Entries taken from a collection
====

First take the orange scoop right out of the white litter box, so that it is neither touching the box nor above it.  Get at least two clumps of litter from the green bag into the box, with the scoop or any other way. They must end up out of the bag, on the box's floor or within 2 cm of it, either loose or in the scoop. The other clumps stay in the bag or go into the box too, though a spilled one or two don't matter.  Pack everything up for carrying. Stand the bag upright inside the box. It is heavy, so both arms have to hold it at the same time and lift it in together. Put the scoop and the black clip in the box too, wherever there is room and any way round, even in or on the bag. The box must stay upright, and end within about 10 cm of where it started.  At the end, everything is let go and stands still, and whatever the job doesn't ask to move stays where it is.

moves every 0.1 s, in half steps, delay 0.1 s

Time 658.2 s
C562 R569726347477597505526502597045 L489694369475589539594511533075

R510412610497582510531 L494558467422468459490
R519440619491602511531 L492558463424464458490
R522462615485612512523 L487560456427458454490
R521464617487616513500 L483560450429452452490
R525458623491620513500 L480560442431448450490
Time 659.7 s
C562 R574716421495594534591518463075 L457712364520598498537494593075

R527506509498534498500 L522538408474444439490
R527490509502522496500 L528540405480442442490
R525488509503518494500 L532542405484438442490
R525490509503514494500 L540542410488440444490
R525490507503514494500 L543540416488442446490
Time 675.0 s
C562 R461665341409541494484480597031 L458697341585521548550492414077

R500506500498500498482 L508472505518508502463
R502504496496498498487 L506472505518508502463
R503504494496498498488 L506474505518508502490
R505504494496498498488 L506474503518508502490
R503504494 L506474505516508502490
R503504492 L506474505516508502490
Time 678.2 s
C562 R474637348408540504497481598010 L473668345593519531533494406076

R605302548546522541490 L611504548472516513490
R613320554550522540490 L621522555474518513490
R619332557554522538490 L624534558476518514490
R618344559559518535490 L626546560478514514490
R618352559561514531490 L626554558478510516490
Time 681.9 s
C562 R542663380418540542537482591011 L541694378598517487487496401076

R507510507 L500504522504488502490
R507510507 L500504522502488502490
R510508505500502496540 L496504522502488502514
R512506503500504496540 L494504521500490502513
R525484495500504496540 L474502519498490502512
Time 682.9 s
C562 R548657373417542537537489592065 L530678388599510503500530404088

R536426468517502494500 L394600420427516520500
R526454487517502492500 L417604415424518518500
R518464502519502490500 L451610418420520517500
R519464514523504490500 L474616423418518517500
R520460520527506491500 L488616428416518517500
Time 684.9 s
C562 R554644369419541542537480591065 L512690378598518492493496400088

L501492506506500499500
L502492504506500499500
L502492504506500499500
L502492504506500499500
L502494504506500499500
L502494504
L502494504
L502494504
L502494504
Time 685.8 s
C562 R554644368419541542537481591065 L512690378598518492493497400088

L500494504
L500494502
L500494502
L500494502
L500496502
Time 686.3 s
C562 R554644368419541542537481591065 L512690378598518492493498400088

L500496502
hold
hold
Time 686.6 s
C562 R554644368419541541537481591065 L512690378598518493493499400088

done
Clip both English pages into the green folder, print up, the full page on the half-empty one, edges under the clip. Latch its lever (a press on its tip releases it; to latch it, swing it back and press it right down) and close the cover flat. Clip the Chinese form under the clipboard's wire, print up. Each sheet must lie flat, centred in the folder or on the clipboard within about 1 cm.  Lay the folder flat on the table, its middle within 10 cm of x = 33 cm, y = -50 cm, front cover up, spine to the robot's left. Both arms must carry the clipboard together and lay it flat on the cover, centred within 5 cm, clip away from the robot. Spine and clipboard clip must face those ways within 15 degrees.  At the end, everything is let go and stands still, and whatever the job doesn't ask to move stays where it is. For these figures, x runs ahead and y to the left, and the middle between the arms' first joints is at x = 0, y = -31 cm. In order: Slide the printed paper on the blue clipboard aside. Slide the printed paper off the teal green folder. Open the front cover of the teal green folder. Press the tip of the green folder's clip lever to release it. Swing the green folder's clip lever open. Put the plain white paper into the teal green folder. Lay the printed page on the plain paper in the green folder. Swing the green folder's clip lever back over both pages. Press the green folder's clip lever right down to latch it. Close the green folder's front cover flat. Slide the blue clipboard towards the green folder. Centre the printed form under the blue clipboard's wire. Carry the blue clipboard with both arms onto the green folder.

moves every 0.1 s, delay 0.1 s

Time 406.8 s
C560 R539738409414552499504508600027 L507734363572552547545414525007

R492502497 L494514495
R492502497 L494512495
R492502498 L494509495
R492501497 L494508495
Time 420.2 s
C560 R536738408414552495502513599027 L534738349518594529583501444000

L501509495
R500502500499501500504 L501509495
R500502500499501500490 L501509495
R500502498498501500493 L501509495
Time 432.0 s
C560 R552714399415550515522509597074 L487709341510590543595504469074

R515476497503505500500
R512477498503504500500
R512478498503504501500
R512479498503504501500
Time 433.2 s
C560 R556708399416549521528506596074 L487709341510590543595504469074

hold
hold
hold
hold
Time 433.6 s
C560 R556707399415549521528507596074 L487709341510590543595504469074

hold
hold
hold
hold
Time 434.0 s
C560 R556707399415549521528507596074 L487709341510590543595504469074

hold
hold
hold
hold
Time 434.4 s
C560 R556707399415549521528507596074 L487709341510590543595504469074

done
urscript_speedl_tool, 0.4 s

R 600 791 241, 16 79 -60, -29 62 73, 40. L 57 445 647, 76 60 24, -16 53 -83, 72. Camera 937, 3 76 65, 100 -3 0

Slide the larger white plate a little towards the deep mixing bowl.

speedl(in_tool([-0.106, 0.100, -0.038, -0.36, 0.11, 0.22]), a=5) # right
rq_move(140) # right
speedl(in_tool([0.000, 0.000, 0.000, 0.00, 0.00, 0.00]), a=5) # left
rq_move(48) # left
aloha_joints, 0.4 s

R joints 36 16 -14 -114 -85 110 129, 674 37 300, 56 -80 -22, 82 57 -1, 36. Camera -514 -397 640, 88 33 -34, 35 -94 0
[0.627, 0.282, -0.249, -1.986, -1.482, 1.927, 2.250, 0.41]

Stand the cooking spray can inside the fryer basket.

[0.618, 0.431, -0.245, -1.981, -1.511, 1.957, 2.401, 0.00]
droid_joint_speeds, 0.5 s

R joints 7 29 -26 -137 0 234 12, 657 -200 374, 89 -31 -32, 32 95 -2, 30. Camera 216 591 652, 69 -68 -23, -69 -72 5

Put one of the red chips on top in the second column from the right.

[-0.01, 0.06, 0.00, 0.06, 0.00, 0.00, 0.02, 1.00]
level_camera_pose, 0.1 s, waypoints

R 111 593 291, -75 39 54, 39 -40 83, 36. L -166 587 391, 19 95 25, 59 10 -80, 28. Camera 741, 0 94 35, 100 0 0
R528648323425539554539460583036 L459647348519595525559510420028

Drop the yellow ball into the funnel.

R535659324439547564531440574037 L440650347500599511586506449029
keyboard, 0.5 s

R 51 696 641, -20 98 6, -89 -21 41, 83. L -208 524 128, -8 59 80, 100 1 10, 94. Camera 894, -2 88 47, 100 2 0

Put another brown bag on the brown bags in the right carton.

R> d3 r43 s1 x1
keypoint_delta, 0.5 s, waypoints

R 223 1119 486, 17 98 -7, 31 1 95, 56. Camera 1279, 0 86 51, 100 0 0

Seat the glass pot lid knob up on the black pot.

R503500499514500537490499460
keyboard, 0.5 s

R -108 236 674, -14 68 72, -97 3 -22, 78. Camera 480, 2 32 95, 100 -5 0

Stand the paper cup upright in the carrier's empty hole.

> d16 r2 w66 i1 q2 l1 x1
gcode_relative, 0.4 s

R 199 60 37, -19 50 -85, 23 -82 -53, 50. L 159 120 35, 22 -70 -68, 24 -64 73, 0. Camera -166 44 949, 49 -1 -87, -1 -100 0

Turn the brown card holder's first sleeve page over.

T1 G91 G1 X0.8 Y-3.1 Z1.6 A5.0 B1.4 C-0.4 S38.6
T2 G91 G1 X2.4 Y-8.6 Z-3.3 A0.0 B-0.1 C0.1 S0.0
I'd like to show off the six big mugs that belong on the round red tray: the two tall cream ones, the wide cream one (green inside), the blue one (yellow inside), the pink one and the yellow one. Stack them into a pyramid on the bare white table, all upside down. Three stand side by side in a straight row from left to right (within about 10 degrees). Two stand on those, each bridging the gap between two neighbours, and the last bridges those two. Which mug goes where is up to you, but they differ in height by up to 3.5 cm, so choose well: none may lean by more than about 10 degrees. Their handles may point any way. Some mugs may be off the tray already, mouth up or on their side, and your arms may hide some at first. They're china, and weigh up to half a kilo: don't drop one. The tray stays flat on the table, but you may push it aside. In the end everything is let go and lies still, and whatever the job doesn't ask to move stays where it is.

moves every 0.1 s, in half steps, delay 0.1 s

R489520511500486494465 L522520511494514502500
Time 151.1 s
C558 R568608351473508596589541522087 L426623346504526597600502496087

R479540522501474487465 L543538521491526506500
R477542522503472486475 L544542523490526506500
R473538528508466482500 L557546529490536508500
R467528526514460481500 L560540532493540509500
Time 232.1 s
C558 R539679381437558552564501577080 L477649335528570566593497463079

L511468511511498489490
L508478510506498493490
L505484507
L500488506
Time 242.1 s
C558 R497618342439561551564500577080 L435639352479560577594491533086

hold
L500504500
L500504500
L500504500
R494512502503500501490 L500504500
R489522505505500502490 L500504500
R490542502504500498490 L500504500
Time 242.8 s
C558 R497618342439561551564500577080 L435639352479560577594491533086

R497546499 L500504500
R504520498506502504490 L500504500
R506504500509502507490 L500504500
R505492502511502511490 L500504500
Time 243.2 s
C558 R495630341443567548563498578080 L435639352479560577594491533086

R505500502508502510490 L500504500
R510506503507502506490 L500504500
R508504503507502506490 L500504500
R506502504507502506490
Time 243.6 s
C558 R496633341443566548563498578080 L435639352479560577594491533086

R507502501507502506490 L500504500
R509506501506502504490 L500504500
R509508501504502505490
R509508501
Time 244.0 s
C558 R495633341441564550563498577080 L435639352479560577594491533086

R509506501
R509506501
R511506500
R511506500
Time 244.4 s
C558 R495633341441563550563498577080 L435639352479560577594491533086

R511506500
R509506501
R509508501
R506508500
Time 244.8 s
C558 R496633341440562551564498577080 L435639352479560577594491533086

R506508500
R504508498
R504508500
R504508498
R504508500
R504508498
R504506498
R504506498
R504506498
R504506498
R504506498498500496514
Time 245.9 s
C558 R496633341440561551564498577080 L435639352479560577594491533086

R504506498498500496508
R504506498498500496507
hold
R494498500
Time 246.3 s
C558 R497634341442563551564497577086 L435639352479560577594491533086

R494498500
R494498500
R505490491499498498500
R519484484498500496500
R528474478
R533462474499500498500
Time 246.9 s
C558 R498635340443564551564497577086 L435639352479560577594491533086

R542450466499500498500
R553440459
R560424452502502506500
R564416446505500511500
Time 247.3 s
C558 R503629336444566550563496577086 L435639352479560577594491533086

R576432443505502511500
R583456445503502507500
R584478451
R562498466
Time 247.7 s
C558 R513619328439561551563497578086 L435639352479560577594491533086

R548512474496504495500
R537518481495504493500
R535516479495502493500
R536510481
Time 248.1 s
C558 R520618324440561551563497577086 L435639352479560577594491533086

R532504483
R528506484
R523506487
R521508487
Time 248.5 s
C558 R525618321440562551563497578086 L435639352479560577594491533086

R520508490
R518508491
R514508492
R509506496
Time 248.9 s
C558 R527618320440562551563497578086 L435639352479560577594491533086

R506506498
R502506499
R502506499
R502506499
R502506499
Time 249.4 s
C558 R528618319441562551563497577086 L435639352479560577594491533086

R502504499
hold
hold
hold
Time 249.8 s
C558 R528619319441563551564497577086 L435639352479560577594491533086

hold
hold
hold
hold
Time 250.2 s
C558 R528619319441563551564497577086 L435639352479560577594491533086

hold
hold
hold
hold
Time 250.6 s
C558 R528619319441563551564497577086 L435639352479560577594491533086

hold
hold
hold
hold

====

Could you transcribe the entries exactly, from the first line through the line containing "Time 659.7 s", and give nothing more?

First take the orange scoop right out of the white litter box, so that it is neither touching the box nor above it.  Get at least two clumps of litter from the green bag into the box, with the scoop or any other way. They must end up out of the bag, on the box's floor or within 2 cm of it, either loose or in the scoop. The other clumps stay in the bag or go into the box too, though a spilled one or two don't matter.  Pack everything up for carrying. Stand the bag upright inside the box. It is heavy, so both arms have to hold it at the same time and lift it in together. Put the scoop and the black clip in the box too, wherever there is room and any way round, even in or on the bag. The box must stay upright, and end within about 10 cm of where it started.  At the end, everything is let go and stands still, and whatever the job doesn't ask to move stays where it is.

moves every 0.1 s, in half steps, delay 0.1 s

Time 658.2 s
C562 R569726347477597505526502597045 L489694369475589539594511533075

R510412610497582510531 L494558467422468459490
R519440619491602511531 L492558463424464458490
R522462615485612512523 L487560456427458454490
R521464617487616513500 L483560450429452452490
R525458623491620513500 L480560442431448450490
Time 659.7 s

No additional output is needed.